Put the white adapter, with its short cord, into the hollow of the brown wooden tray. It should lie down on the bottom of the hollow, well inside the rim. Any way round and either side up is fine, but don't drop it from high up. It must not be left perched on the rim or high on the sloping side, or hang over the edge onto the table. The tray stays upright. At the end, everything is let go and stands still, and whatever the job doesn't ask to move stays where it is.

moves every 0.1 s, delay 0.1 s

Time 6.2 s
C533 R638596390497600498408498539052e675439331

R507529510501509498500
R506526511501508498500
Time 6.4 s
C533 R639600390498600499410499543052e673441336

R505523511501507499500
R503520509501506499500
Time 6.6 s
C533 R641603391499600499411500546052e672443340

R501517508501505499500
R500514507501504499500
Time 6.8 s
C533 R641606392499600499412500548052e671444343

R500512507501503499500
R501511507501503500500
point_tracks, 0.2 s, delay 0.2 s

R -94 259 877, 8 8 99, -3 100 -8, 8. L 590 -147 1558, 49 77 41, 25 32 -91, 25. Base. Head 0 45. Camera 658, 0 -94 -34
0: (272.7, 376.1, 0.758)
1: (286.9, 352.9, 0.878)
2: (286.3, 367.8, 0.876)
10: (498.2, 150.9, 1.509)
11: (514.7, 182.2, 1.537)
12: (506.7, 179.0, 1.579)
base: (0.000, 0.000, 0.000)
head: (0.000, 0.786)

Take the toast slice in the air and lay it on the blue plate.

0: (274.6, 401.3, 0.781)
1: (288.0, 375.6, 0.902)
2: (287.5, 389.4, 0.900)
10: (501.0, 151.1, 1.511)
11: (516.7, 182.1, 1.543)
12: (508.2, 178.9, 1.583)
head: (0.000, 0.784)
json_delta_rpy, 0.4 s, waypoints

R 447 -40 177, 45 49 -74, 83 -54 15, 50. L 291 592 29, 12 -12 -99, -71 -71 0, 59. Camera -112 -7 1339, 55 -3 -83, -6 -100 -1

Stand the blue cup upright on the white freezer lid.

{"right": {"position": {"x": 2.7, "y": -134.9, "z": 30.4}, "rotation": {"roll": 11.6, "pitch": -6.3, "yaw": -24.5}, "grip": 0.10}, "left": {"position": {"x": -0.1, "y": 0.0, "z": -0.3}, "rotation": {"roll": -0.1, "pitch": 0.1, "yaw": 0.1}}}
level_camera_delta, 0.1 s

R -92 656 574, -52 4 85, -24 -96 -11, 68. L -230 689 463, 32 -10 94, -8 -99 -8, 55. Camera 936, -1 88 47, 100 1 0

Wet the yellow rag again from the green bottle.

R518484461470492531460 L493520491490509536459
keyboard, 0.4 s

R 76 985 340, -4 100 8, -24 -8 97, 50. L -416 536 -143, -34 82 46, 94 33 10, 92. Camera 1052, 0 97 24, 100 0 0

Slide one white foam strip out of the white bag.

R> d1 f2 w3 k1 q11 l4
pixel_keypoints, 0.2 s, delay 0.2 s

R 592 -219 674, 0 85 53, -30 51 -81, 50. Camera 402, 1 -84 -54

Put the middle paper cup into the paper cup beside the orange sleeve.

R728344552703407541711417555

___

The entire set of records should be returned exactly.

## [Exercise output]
Put the white adapter, with its short cord, into the hollow of the brown wooden tray. It should lie down on the bottom of the hollow, well inside the rim. Any way round and either side up is fine, but don't drop it from high up. It must not be left perched on the rim or high on the sloping side, or hang over the edge onto the table. The tray stays upright. At the end, everything is let go and stands still, and whatever the job doesn't ask to move stays where it is.

moves every 0.1 s, delay 0.1 s

Time 6.2 s
C533 R638596390497600498408498539052e675439331

R507529510501509498500
R506526511501508498500
Time 6.4 s
C533 R639600390498600499410499543052e673441336

R505523511501507499500
R503520509501506499500
Time 6.6 s
C533 R641603391499600499411500546052e672443340

R501517508501505499500
R500514507501504499500
Time 6.8 s
C533 R641606392499600499412500548052e671444343

R500512507501503499500
R501511507501503500500
point_tracks, 0.2 s, delay 0.2 s

R -94 259 877, 8 8 99, -3 100 -8, 8. L 590 -147 1558, 49 77 41, 25 32 -91, 25. Base. Head 0 45. Camera 658, 0 -94 -34
0: (272.7, 376.1, 0.758)
1: (286.9, 352.9, 0.878)
2: (286.3, 367.8, 0.876)
10: (498.2, 150.9, 1.509)
11: (514.7, 182.2, 1.537)
12: (506.7, 179.0, 1.579)
base: (0.000, 0.000, 0.000)
head: (0.000, 0.786)

Take the toast slice in the air and lay it on the blue plate.

0: (274.6, 401.3, 0.781)
1: (288.0, 375.6, 0.902)
2: (287.5, 389.4, 0.900)
10: (501.0, 151.1, 1.511)
11: (516.7, 182.1, 1.543)
12: (508.2, 178.9, 1.583)
head: (0.000, 0.784)
json_delta_rpy, 0.4 s, waypoints

R 447 -40 177, 45 49 -74, 83 -54 15, 50. L 291 592 29, 12 -12 -99, -71 -71 0, 59. Camera -112 -7 1339, 55 -3 -83, -6 -100 -1

Stand the blue cup upright on the white freezer lid.

{"right": {"position": {"x": 2.7, "y": -134.9, "z": 30.4}, "rotation": {"roll": 11.6, "pitch": -6.3, "yaw": -24.5}, "grip": 0.10}, "left": {"position": {"x": -0.1, "y": 0.0, "z": -0.3}, "rotation": {"roll": -0.1, "pitch": 0.1, "yaw": 0.1}}}
level_camera_delta, 0.1 s

R -92 656 574, -52 4 85, -24 -96 -11, 68. L -230 689 463, 32 -10 94, -8 -99 -8, 55. Camera 936, -1 88 47, 100 1 0

Wet the yellow rag again from the green bottle.

R518484461470492531460 L493520491490509536459
keyboard, 0.4 s

R 76 985 340, -4 100 8, -24 -8 97, 50. L -416 536 -143, -34 82 46, 94 33 10, 92. Camera 1052, 0 97 24, 100 0 0

Slide one white foam strip out of the white bag.

R> d1 f2 w3 k1 q11 l4
pixel_keypoints, 0.2 s, delay 0.2 s

R 592 -219 674, 0 85 53, -30 51 -81, 50. Camera 402, 1 -84 -54

Put the middle paper cup into the paper cup beside the orange sleeve.

R728344552703407541711417555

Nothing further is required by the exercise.